然而,RMSProp 不会保持梯度的移动平均值.但它可以像 MomentumOptimizer 一样保持势头.
rmsprop 的详细说明.
- 保持梯度平方的移动(折扣)平均值
- 将梯度除以这个平均值的根
- (可以保持势头)
伪代码如下:
v_t <- 衰减 * v_{t-1} + (1-衰减) * 梯度 ** 2mom = 动量 * mom{t-1} + learning_rate * 梯度/sqrt(v_t + epsilon)变量 <- 变量 - 妈妈
I'm confused regarding as to how the adam optimizer actually works in tensorflow.
The way I read the docs, it says that the learning rate is changed every gradient descent iteration.
But when I call the function I give it a learning rate. And I don't call the function to let's say, do one epoch (implicitly calling # iterations so as to go through my data training). I call the function for each batch explicitly like
for epoch in epochs
for batch in data
sess.run(train_adam_step, feed_dict={eta:1e-3})
So my eta cannot be changing. And I'm not passing a time variable in. Or is this some sort of generator type thing where upon session creation t
is incremented each time I call the optimizer?

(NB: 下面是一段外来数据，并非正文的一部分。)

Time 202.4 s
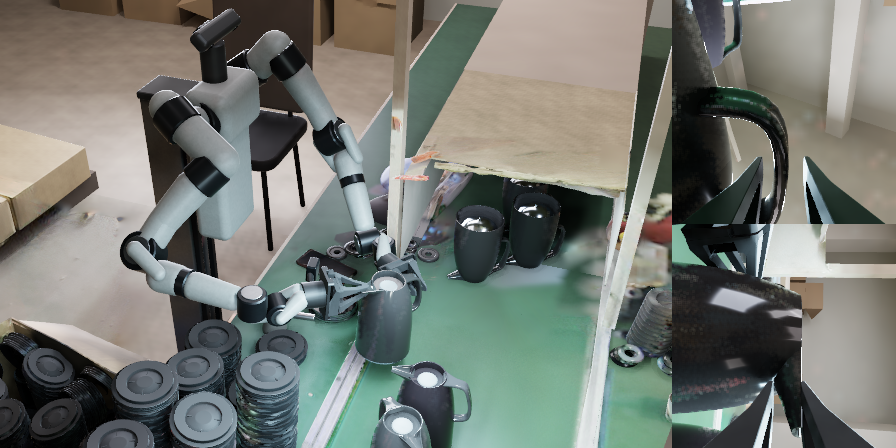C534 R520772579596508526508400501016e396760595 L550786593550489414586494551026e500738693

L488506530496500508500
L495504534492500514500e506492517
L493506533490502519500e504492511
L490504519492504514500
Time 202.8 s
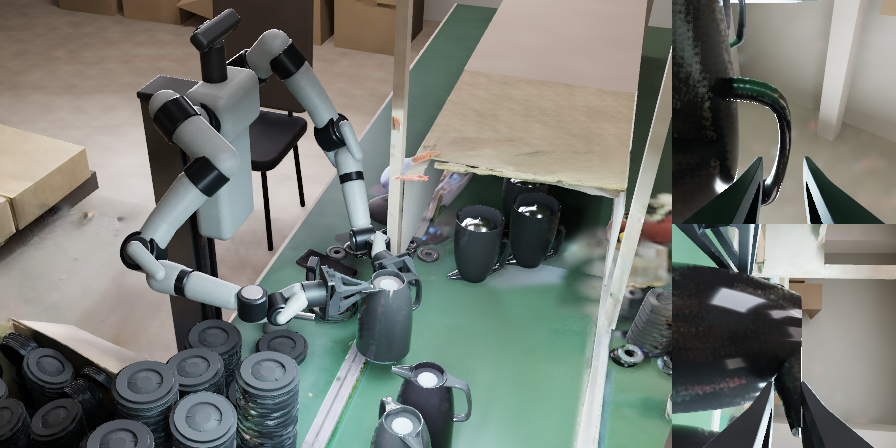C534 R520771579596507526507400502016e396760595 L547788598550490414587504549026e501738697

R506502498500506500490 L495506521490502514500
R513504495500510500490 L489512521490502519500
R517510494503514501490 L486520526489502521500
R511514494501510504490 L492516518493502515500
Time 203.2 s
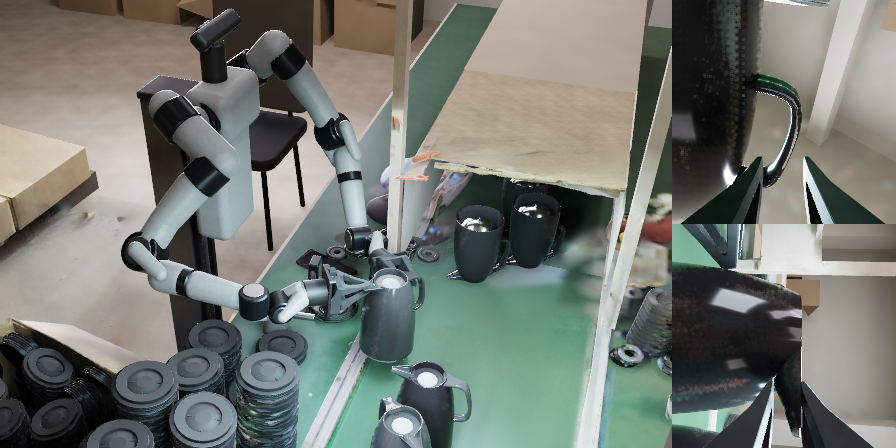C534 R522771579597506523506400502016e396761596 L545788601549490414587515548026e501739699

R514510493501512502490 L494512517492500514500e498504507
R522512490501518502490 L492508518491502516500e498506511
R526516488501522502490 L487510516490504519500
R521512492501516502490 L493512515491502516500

Assuming it is some generator type thing and the learning rate is being invisibly reduced: How could I get to run the adam optimizer without decaying the learning rate? It seems to me like RMSProp is basically the same, the only thing I'd have to do to make it equal (learning rate disregarded) is to change the hyperparameters momentum
and decay
to match beta1
and beta2
respectively. Is that correct?
I find the documentation quite clear, I will paste here the algorithm in pseudo-code:
Your parameters:
learning_rate
: between 1e-4 and 1e-2 is standardbeta1
: 0.9 by defaultbeta2
: 0.999 by defaultepsilon
: 1e-08 by defaultThe default value of 1e-8 for epsilon might not be a good default in general. For example, when training an Inception network on ImageNet a current good choice is 1.0 or 0.1.
Initialization:
m_0 <- 0 (Initialize initial 1st moment vector)

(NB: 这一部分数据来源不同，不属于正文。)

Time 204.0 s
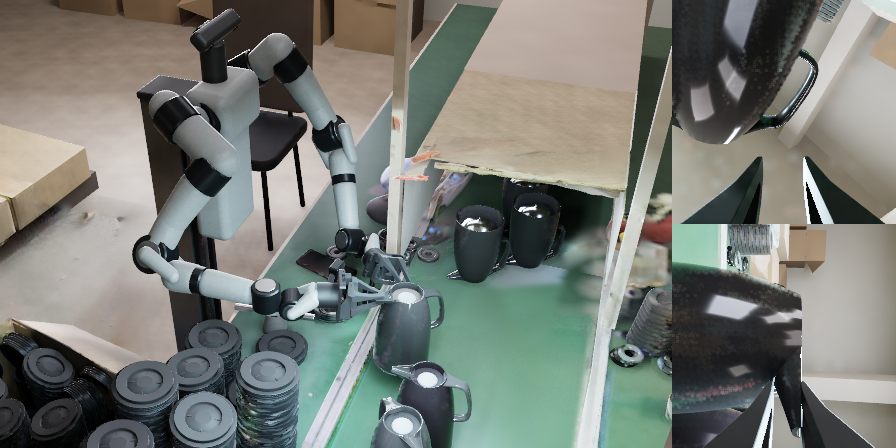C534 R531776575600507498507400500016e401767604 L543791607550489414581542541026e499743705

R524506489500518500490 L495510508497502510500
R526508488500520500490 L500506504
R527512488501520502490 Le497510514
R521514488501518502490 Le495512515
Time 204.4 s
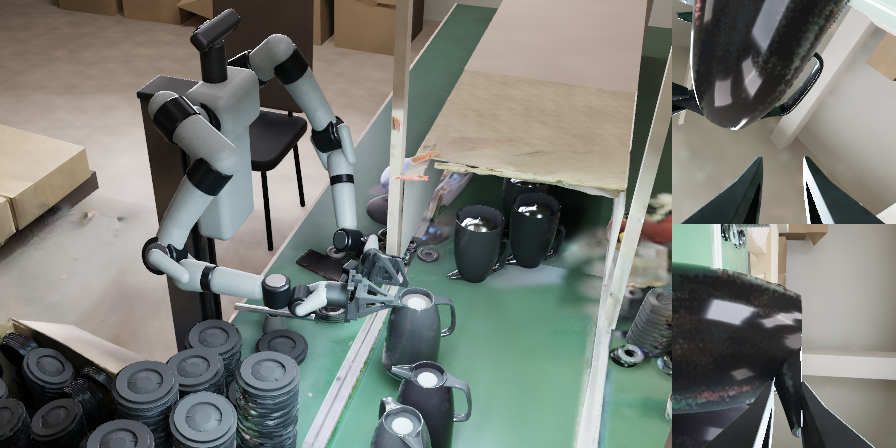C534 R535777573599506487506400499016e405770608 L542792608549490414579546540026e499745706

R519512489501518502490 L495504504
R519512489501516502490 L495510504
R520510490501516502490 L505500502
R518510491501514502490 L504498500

v_0 <- 0 (Initialize initial 2nd moment vector)
t <- 0 (Initialize timestep)
m_t
and v_t
will keep track of a moving average of the gradient and its square, for each parameters of the network. (So if you have 1M parameters, Adam will keep in memory 2M more parameters)
At each iteration t
, and for each parameter of the model:
t <- t + 1
lr_t <- learning_rate * sqrt(1 - beta2^t) / (1 - beta1^t)

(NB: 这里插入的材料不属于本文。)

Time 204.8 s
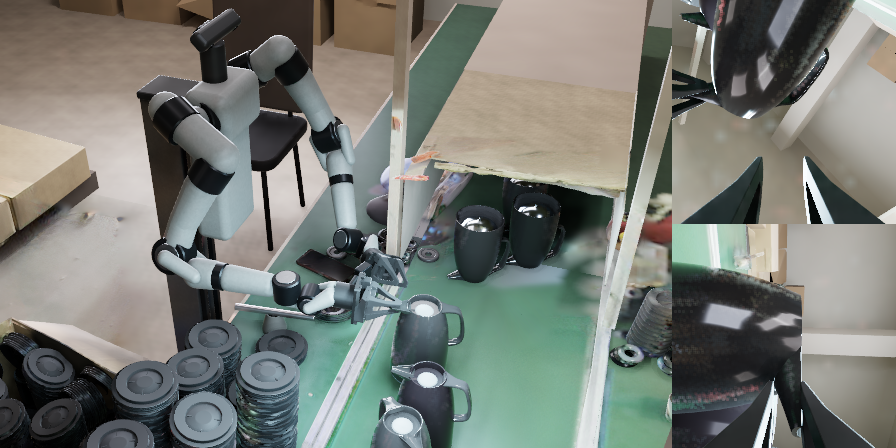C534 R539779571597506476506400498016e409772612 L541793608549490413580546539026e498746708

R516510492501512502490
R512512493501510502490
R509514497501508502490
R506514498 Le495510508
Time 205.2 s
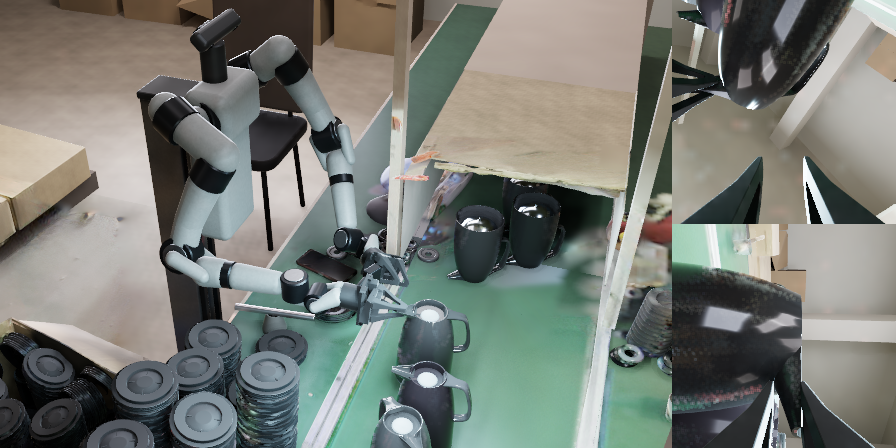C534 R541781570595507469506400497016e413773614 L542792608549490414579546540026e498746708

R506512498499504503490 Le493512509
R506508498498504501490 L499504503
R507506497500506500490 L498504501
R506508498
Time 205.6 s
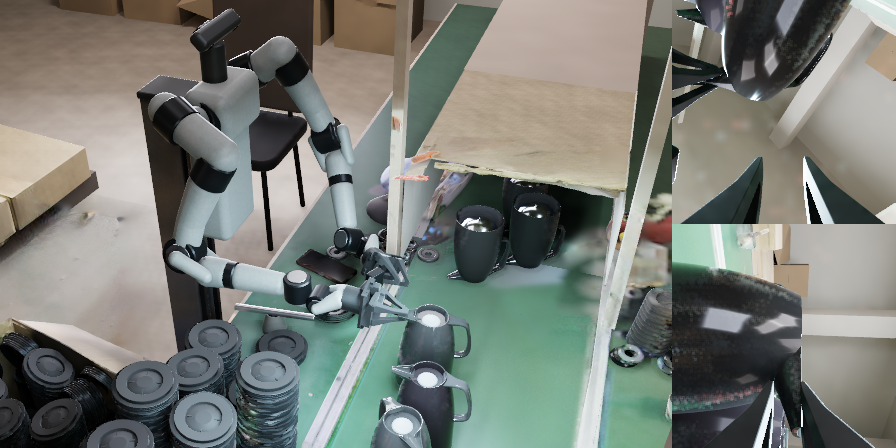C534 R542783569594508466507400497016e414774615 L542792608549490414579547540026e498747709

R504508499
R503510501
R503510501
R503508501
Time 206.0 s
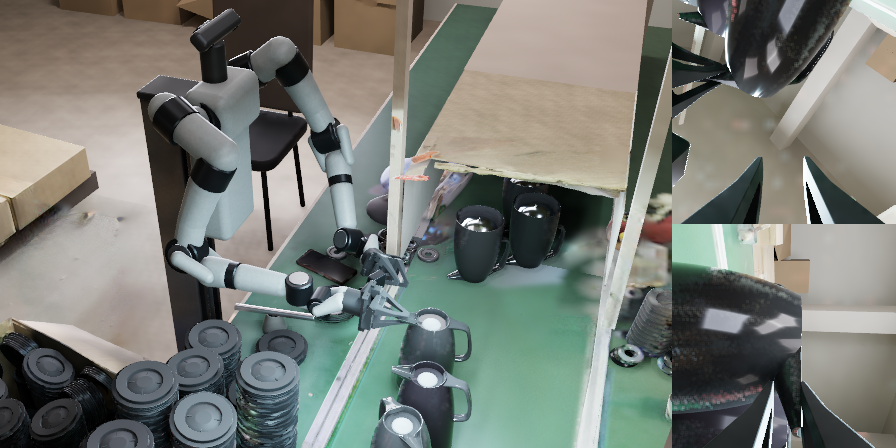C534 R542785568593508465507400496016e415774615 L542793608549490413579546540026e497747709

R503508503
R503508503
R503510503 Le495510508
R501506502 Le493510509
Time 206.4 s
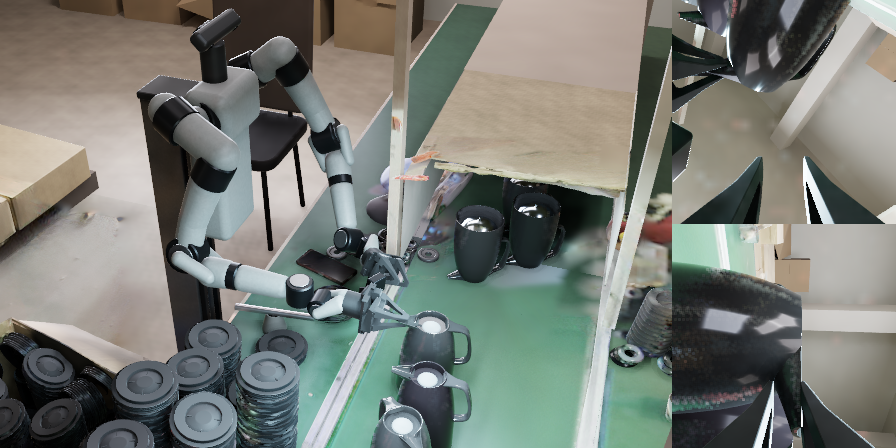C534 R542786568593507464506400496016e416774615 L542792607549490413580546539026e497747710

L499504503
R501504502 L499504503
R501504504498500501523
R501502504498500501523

m_t <- beta1 * m_{t-1} + (1 - beta1) * gradient
v_t <- beta2 * v_{t-1} + (1 - beta2) * gradient ** 2
variable <- variable - lr_t * m_t / (sqrt(v_t) + epsilon)
Here lr_t
is a bit different from learning_rate
because for early iterations, the moving averages have not converged yet so we have to normalize by multiplying by sqrt(1 - beta2^t) / (1 - beta1^t)
. When t
is high (t > 1./(1.-beta2)
), lr_t
is almost equal to learning_rate
To answer your question, you just need to pass a fixed learning rate, keep beta1
and beta2
default values, maybe modify epsilon
, and Adam will do the magic :)
Link with RMSProp
Adam with beta1=1
is equivalent to RMSProp with momentum=0
. The argument beta2
of Adam and the argument decay
of RMSProp are the same.
However, RMSProp does not keep a moving average of the gradient. But it can maintain a momentum, like MomentumOptimizer.
A detailed description of rmsprop.
- maintain a moving (discounted) average of the square of gradients
- divide gradient by the root of this average
- (can maintain a momentum)
Here is the pseudo-code:
v_t <- decay * v_{t-1} + (1-decay) * gradient ** 2
mom = momentum * mom{t-1} + learning_rate * gradient / sqrt(v_t + epsilon)
variable <- variable - mom
这篇关于Tensorflow:关于亚当优化器的困惑的文章就介绍到这了,希望我们推荐的答案对大家有所帮助,也希望大家多多支持IT屋!